After 20 years as the president of Yale University, Richard Levin is making a gamble on Coursera.
Handout / Reuters
As questions mount over the future of online education, Richard Levin, the former president of Yale University, is putting his faith in Coursera, a fast-growing online education company known for its massively-open online courses, or MOOCs. The company announced today that Levin, who retired from Yale in June and has been advising the online education provider since January, would be its next CEO.
Coursera and its non-profit counterpart, edX, have been forging partnerships with a variety of prestigious universities to provide open content in an online format, such as an open Yale economics course taught by Nobel Prize-winner Robert Shiller. Coursera now offers free courses from more than 100 universities.

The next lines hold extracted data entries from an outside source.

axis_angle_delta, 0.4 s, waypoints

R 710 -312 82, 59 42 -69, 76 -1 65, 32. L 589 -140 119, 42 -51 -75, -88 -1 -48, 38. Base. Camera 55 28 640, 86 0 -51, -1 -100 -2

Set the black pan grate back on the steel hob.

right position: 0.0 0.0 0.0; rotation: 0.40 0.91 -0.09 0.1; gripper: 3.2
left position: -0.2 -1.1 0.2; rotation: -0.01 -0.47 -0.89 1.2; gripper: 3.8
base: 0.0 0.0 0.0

"Technology now gives us the means to extend the reach of high quality education around the world and to provide millions of people with access to learning and opportunities for advancement," Levin said in a statement. "Coursera is at the front of this effort, with a stellar team, a remarkable growth trajectory, and a purpose that is an unmitigated public good."
But MOOCs have struggled with low levels of student engagement and, for companies like Coursera, questions about how the open platforms would generate revenue.
In December of last year, the founder of another MOOC company, entrepreneur Sebastian Thrun, announced his company was shifting its attention towards a corporate training model and away from the education-for-all model that led The New York Times to pronounce 2012 "The Year of the MOOC." At the time, Thrun told Fast Company magazine, "We have a lousy product."
Coursera, however, is forging ahead with the MOOC model, hoping to raise money, and student engagement, by offering certificates to course finishers and increasing partnerships with existing universities.